Знакомства Зенона беспокоили родных: в эту пору он особенно охотно водил дружбу с цирюльником Яном Мейерсом, мастером на все руки, который не знал себе равных в искусстве пустить кровь и в камнесеченье, но кого подозревали в том, что он занимается расчленением трупов, и с ткачом по имени Колас Гел, распутником и бахвалом, — долгие часы, которые Зенон мог бы употребить с большей пользой для молитв и ученых занятий, он проводил с Коласом Гелом, так и эдак прилаживая блоки и кривошипы. Живой и вместе грузный великан, без счета тративший деньги, которых у него не было, слыл вельможей в глазах подмастерьев — он поил и угощал их в дни ярмарок. В этой мускулистой громаде, рыжеволосой и белокожей, таился ум фантазерский и в то же время проницательный, из тех, которым вечно надо что-нибудь совершенствовать, шлифовать, упрощать или усложнять. В городе каждый год закрывались все новые мастерские; Анри-Жюст, похваляясь, будто не закрывает свои из одного лишь христианского человеколюбия, использовал трудные времена, чтобы то и дело урезывать жалованье ткачам.
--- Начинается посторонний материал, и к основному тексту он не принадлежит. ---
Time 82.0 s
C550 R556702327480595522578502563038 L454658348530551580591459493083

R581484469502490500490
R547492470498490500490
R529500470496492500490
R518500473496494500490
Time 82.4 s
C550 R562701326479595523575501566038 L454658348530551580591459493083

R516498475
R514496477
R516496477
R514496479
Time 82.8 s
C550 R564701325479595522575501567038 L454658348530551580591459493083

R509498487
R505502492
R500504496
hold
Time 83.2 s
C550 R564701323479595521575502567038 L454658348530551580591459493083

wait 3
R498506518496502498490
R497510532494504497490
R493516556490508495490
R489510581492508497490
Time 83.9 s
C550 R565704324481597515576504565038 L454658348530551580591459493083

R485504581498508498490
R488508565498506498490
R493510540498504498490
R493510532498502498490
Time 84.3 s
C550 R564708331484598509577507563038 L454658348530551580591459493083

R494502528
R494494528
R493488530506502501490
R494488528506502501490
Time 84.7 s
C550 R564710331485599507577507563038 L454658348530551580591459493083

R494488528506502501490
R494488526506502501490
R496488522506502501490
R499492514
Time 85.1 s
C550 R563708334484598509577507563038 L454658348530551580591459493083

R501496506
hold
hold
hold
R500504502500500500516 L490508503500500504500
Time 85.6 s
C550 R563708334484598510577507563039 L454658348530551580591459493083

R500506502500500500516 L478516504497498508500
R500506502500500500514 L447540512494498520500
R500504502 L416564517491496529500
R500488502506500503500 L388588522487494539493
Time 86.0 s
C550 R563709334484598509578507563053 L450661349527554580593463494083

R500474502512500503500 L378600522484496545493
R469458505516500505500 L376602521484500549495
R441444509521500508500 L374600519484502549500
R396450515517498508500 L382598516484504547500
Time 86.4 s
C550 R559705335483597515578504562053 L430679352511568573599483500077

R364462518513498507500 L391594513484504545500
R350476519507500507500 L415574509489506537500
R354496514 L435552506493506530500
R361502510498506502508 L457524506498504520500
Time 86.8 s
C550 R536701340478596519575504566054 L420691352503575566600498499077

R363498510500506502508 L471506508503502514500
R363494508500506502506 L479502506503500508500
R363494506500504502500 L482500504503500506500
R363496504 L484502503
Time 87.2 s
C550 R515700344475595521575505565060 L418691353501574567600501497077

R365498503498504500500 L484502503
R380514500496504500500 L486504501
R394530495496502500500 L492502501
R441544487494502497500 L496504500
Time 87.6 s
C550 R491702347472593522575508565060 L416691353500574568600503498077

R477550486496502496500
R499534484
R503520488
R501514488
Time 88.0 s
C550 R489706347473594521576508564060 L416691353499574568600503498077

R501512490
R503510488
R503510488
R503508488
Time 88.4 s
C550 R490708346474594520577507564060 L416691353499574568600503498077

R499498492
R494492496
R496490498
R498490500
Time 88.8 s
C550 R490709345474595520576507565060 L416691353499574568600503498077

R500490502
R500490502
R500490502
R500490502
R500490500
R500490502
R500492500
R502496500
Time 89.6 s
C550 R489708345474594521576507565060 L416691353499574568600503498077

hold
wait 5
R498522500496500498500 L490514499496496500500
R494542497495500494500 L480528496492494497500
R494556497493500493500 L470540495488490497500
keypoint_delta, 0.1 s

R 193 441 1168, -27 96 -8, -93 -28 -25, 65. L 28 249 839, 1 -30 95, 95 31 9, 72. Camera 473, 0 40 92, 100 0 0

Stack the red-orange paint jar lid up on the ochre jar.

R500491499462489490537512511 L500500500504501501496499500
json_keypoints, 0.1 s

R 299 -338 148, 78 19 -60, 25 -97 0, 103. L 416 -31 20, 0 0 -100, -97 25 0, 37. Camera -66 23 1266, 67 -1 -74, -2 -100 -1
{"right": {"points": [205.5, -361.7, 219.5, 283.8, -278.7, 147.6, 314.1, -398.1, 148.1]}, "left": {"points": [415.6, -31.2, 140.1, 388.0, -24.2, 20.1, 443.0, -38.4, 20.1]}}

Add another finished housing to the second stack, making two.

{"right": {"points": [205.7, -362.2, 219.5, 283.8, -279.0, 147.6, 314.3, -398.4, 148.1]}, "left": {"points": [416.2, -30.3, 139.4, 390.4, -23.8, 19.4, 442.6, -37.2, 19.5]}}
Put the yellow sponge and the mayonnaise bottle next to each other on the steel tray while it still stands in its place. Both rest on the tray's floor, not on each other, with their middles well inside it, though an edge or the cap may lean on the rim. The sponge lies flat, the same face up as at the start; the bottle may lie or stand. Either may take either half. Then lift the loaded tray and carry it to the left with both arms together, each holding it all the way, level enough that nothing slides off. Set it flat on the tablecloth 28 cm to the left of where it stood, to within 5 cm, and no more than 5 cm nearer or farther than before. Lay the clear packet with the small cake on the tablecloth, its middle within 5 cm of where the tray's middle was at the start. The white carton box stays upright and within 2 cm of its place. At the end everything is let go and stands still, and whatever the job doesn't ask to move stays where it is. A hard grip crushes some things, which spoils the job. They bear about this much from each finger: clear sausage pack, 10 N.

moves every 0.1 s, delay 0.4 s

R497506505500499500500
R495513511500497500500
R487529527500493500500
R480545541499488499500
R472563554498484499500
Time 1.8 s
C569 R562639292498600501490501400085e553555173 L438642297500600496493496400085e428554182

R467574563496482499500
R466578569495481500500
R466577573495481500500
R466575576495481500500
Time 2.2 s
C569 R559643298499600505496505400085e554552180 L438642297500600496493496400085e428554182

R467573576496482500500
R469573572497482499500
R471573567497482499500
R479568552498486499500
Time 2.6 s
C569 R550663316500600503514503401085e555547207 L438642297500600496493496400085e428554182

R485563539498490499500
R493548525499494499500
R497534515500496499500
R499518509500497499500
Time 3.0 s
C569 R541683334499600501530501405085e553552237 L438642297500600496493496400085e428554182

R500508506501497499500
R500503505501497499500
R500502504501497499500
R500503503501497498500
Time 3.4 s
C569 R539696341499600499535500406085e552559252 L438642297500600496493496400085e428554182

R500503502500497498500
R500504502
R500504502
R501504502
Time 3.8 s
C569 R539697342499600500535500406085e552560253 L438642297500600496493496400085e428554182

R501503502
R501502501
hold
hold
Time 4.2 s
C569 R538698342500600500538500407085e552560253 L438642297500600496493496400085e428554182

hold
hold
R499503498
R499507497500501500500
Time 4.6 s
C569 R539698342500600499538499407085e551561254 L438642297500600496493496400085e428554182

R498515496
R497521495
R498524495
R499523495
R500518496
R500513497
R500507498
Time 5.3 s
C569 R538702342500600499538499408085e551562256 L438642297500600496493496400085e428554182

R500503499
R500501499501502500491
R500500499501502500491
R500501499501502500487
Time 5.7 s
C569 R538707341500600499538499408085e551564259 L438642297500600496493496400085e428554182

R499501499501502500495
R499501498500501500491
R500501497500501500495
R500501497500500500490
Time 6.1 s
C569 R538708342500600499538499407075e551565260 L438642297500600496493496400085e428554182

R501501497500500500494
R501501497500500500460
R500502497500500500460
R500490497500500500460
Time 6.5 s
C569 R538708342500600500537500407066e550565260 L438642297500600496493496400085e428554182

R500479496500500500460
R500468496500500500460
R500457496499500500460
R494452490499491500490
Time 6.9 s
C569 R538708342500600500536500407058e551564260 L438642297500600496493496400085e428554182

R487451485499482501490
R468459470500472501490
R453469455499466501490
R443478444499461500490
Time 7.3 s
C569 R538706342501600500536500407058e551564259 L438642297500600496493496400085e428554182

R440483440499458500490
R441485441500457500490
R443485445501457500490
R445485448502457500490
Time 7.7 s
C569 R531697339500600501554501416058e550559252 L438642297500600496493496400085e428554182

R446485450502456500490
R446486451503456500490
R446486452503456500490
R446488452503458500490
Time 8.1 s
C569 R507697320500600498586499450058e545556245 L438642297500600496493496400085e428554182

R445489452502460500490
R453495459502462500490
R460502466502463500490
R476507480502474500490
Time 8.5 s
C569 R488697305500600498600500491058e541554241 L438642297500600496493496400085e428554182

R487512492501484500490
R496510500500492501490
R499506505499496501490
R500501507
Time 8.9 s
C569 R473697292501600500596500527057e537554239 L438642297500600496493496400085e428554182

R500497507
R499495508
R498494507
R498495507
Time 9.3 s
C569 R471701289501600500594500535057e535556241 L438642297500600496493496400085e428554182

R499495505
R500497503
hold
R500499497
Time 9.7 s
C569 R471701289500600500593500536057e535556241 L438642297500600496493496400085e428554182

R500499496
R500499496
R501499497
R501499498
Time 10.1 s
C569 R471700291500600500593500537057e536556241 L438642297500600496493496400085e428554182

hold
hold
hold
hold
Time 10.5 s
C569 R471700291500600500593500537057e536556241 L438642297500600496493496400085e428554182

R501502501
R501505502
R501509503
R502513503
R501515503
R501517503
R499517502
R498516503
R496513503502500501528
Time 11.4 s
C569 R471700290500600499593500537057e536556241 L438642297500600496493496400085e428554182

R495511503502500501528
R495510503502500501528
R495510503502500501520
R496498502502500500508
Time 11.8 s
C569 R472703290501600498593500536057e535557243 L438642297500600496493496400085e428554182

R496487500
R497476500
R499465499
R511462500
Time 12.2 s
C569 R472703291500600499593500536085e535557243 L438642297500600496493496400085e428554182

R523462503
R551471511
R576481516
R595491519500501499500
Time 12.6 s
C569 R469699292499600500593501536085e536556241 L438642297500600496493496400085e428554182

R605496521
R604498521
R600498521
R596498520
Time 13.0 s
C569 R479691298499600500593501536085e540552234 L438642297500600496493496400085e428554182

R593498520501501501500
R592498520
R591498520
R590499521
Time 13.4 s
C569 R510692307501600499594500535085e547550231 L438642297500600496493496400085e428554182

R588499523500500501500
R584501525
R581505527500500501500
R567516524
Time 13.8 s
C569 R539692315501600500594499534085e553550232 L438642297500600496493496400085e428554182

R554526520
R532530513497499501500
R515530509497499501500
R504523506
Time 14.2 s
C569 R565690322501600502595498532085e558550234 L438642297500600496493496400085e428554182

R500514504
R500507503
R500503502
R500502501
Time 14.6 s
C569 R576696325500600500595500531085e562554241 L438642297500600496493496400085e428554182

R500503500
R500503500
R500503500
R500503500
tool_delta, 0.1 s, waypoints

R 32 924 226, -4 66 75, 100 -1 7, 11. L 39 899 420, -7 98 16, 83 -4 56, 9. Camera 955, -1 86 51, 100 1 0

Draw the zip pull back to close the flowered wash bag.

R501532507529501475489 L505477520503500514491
Его запуганные сукноделы, счастливые уже тем, что не выброшены на улицу и колокол каждый день сзывает их на работу, жили под гнетом слухов, что мастерские вот-вот закроются, и жалостно сетовали на то, что вскоре неминуемо окажутся в толпе нищих, которые в эти тяжкие годы скитались по дорогам, пугая зажиточных горожан. Колас мечтал облегчить их труд и горькую долю с помощью механических ткацких станков, подобных тем, какие в величайшей тайне уже испытывали кое-где в Ипре, в Генте и во Франции — в Лионе. Колас видел их чертежи и описал Зенону; тот поправил цифры, увлекся схемами, и восторг Коласа перед новыми механизмами превратился в общую страсть обоих приятелей. Стоя бок о бок на коленях перед грудой железок, они без устали помогали друг другу подгонять противовесы, укреплять рычаги, привинчивать и отвинчивать сцепленные зубцами колеса; они бесконечно спорили о том, куда лучше поставить болт и каким маслом смазать ползун. Сообразительностью Зенон намного превосходил тугодума Коласа Гела, но зато в пухлых руках ремесленника была сноровка, восхищавшая ученика каноника, который впервые в жизни оторвался от книг.